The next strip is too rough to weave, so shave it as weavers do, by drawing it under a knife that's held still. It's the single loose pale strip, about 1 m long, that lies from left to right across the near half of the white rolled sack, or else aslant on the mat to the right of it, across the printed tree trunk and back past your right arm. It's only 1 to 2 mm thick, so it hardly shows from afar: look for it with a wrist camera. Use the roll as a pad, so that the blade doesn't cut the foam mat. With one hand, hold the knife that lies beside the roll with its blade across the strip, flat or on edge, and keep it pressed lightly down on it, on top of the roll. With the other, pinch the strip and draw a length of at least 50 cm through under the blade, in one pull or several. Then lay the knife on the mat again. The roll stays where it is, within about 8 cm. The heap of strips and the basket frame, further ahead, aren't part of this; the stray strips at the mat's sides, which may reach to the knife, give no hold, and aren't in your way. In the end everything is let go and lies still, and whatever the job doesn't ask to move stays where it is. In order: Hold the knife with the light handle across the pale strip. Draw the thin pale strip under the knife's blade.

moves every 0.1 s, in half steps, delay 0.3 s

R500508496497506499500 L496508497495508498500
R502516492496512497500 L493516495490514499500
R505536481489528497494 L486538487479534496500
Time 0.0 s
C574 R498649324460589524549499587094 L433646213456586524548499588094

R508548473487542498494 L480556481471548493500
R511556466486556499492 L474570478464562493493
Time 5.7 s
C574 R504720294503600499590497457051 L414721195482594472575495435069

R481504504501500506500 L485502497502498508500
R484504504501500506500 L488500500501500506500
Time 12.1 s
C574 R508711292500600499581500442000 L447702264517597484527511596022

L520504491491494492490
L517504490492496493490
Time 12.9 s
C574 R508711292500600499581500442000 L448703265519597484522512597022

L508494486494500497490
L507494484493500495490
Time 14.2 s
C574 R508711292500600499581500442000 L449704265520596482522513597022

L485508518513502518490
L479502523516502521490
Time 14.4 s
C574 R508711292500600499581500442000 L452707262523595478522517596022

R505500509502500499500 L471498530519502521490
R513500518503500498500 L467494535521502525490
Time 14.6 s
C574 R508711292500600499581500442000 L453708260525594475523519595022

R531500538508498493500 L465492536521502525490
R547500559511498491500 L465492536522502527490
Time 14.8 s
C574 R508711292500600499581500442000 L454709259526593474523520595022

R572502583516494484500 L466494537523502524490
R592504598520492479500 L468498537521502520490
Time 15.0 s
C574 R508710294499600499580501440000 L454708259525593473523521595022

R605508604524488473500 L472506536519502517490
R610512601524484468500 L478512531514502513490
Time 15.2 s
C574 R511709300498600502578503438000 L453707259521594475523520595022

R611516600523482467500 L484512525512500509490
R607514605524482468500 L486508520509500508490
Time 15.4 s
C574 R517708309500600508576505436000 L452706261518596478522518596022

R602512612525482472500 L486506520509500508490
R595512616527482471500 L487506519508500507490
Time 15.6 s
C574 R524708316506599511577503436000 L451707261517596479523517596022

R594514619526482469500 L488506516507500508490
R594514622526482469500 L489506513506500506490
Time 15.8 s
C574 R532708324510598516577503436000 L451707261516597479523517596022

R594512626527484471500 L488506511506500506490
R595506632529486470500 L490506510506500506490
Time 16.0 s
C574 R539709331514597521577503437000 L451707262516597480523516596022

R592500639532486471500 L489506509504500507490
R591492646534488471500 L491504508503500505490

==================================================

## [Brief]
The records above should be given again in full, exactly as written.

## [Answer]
The next strip is too rough to weave, so shave it as weavers do, by drawing it under a knife that's held still. It's the single loose pale strip, about 1 m long, that lies from left to right across the near half of the white rolled sack, or else aslant on the mat to the right of it, across the printed tree trunk and back past your right arm. It's only 1 to 2 mm thick, so it hardly shows from afar: look for it with a wrist camera. Use the roll as a pad, so that the blade doesn't cut the foam mat. With one hand, hold the knife that lies beside the roll with its blade across the strip, flat or on edge, and keep it pressed lightly down on it, on top of the roll. With the other, pinch the strip and draw a length of at least 50 cm through under the blade, in one pull or several. Then lay the knife on the mat again. The roll stays where it is, within about 8 cm. The heap of strips and the basket frame, further ahead, aren't part of this; the stray strips at the mat's sides, which may reach to the knife, give no hold, and aren't in your way. In the end everything is let go and lies still, and whatever the job doesn't ask to move stays where it is. In order: Hold the knife with the light handle across the pale strip. Draw the thin pale strip under the knife's blade.

moves every 0.1 s, in half steps, delay 0.3 s

R500508496497506499500 L496508497495508498500
R502516492496512497500 L493516495490514499500
R505536481489528497494 L486538487479534496500
Time 0.0 s
C574 R498649324460589524549499587094 L433646213456586524548499588094

R508548473487542498494 L480556481471548493500
R511556466486556499492 L474570478464562493493
Time 5.7 s
C574 R504720294503600499590497457051 L414721195482594472575495435069

R481504504501500506500 L485502497502498508500
R484504504501500506500 L488500500501500506500
Time 12.1 s
C574 R508711292500600499581500442000 L447702264517597484527511596022

L520504491491494492490
L517504490492496493490
Time 12.9 s
C574 R508711292500600499581500442000 L448703265519597484522512597022

L508494486494500497490
L507494484493500495490
Time 14.2 s
C574 R508711292500600499581500442000 L449704265520596482522513597022

L485508518513502518490
L479502523516502521490
Time 14.4 s
C574 R508711292500600499581500442000 L452707262523595478522517596022

R505500509502500499500 L471498530519502521490
R513500518503500498500 L467494535521502525490
Time 14.6 s
C574 R508711292500600499581500442000 L453708260525594475523519595022

R531500538508498493500 L465492536521502525490
R547500559511498491500 L465492536522502527490
Time 14.8 s
C574 R508711292500600499581500442000 L454709259526593474523520595022

R572502583516494484500 L466494537523502524490
R592504598520492479500 L468498537521502520490
Time 15.0 s
C574 R508710294499600499580501440000 L454708259525593473523521595022

R605508604524488473500 L472506536519502517490
R610512601524484468500 L478512531514502513490
Time 15.2 s
C574 R511709300498600502578503438000 L453707259521594475523520595022

R611516600523482467500 L484512525512500509490
R607514605524482468500 L486508520509500508490
Time 15.4 s
C574 R517708309500600508576505436000 L452706261518596478522518596022

R602512612525482472500 L486506520509500508490
R595512616527482471500 L487506519508500507490
Time 15.6 s
C574 R524708316506599511577503436000 L451707261517596479523517596022

R594514619526482469500 L488506516507500508490
R594514622526482469500 L489506513506500506490
Time 15.8 s
C574 R532708324510598516577503436000 L451707261516597479523517596022

R594512626527484471500 L488506511506500506490
R595506632529486470500 L490506510506500506490
Time 16.0 s
C574 R539709331514597521577503437000 L451707262516597480523516596022

R592500639532486471500 L489506509504500507490
R591492646534488471500 L491504508503500505490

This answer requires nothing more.